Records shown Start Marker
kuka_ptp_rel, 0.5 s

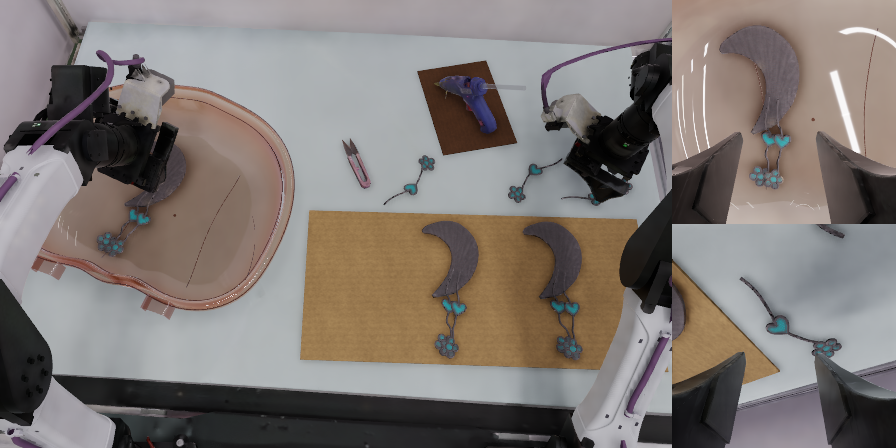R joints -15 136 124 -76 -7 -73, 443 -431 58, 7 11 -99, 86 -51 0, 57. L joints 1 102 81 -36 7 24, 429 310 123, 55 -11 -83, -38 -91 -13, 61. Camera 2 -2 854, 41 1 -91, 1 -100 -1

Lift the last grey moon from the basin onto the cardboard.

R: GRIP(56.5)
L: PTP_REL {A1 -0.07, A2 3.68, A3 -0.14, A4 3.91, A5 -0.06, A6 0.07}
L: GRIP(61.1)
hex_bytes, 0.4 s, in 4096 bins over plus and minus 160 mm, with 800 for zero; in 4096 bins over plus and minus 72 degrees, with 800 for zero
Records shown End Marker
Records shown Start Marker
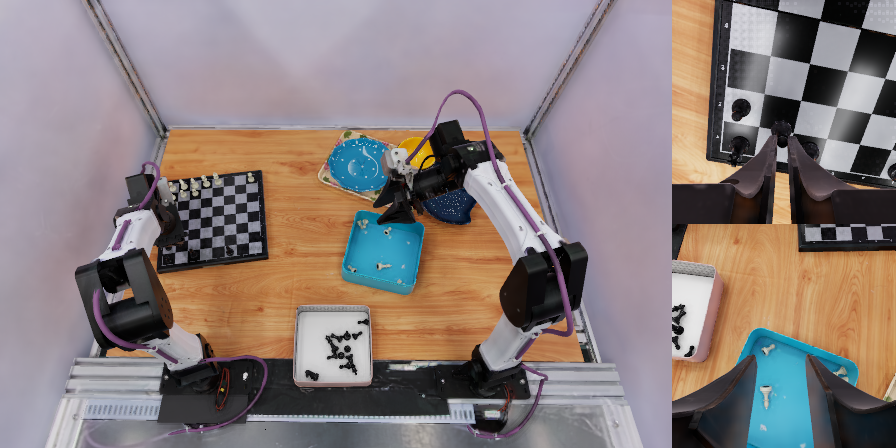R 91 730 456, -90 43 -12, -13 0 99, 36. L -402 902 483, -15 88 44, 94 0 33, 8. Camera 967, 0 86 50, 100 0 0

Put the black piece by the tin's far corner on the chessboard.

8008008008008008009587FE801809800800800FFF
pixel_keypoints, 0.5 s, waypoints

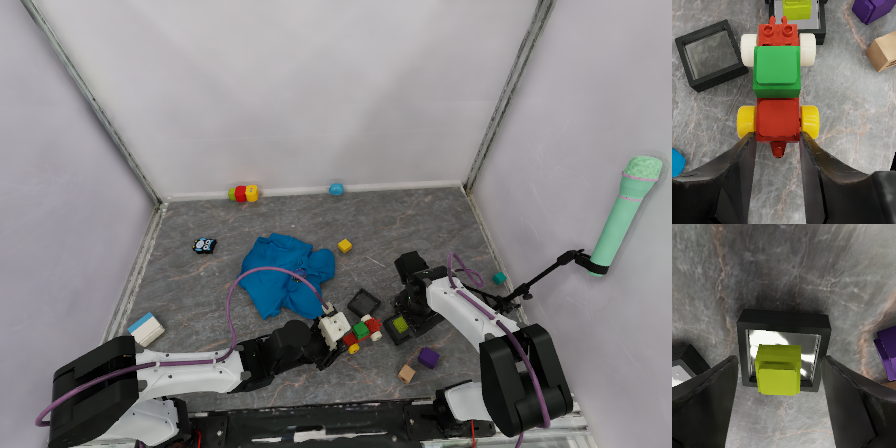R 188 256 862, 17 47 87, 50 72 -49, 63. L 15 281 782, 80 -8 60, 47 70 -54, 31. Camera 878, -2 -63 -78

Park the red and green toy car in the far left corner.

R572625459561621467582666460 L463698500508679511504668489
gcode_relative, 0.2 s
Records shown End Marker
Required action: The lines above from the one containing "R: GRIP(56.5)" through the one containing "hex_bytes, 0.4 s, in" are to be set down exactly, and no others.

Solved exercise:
R: GRIP(56.5)
L: PTP_REL {A1 -0.07, A2 3.68, A3 -0.14, A4 3.91, A5 -0.06, A6 0.07}
L: GRIP(61.1)
hex_bytes, 0.4 s, in 4096 bins over plus and minus 160 mm, with 800 for zero; in 4096 bins over plus and minus 72 degrees, with 800 for zero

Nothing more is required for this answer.